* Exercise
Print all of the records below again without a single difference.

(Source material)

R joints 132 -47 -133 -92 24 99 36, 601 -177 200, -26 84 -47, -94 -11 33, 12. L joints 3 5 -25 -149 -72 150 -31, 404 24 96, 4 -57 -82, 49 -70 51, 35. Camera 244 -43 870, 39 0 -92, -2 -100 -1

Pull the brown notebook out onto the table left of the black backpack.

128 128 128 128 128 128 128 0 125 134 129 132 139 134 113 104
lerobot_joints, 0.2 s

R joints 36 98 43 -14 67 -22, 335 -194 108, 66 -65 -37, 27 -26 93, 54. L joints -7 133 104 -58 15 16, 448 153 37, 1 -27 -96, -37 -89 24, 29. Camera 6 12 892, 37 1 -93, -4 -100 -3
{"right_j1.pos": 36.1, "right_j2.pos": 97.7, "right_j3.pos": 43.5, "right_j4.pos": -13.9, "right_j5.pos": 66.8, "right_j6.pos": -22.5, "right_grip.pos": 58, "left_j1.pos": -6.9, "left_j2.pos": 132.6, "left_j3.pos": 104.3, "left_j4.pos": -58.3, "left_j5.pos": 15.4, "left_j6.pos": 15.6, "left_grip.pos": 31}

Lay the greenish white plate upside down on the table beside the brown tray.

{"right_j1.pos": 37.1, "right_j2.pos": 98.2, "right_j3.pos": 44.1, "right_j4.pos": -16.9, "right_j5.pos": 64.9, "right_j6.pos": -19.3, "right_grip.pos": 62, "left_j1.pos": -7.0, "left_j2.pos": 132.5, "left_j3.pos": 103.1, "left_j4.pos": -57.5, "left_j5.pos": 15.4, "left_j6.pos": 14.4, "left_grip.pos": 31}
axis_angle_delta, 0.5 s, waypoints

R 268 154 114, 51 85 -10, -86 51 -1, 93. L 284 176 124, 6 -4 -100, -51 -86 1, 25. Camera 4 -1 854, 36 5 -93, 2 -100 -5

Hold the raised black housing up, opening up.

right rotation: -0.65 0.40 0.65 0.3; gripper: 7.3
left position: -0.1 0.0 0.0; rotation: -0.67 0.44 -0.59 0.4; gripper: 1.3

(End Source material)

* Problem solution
R joints 132 -47 -133 -92 24 99 36, 601 -177 200, -26 84 -47, -94 -11 33, 12. L joints 3 5 -25 -149 -72 150 -31, 404 24 96, 4 -57 -82, 49 -70 51, 35. Camera 244 -43 870, 39 0 -92, -2 -100 -1

Pull the brown notebook out onto the table left of the black backpack.

128 128 128 128 128 128 128 0 125 134 129 132 139 134 113 104
lerobot_joints, 0.2 s

R joints 36 98 43 -14 67 -22, 335 -194 108, 66 -65 -37, 27 -26 93, 54. L joints -7 133 104 -58 15 16, 448 153 37, 1 -27 -96, -37 -89 24, 29. Camera 6 12 892, 37 1 -93, -4 -100 -3
{"right_j1.pos": 36.1, "right_j2.pos": 97.7, "right_j3.pos": 43.5, "right_j4.pos": -13.9, "right_j5.pos": 66.8, "right_j6.pos": -22.5, "right_grip.pos": 58, "left_j1.pos": -6.9, "left_j2.pos": 132.6, "left_j3.pos": 104.3, "left_j4.pos": -58.3, "left_j5.pos": 15.4, "left_j6.pos": 15.6, "left_grip.pos": 31}

Lay the greenish white plate upside down on the table beside the brown tray.

{"right_j1.pos": 37.1, "right_j2.pos": 98.2, "right_j3.pos": 44.1, "right_j4.pos": -16.9, "right_j5.pos": 64.9, "right_j6.pos": -19.3, "right_grip.pos": 62, "left_j1.pos": -7.0, "left_j2.pos": 132.5, "left_j3.pos": 103.1, "left_j4.pos": -57.5, "left_j5.pos": 15.4, "left_j6.pos": 14.4, "left_grip.pos": 31}
axis_angle_delta, 0.5 s, waypoints

R 268 154 114, 51 85 -10, -86 51 -1, 93. L 284 176 124, 6 -4 -100, -51 -86 1, 25. Camera 4 -1 854, 36 5 -93, 2 -100 -5

Hold the raised black housing up, opening up.

right rotation: -0.65 0.40 0.65 0.3; gripper: 7.3
left position: -0.1 0.0 0.0; rotation: -0.67 0.44 -0.59 0.4; gripper: 1.3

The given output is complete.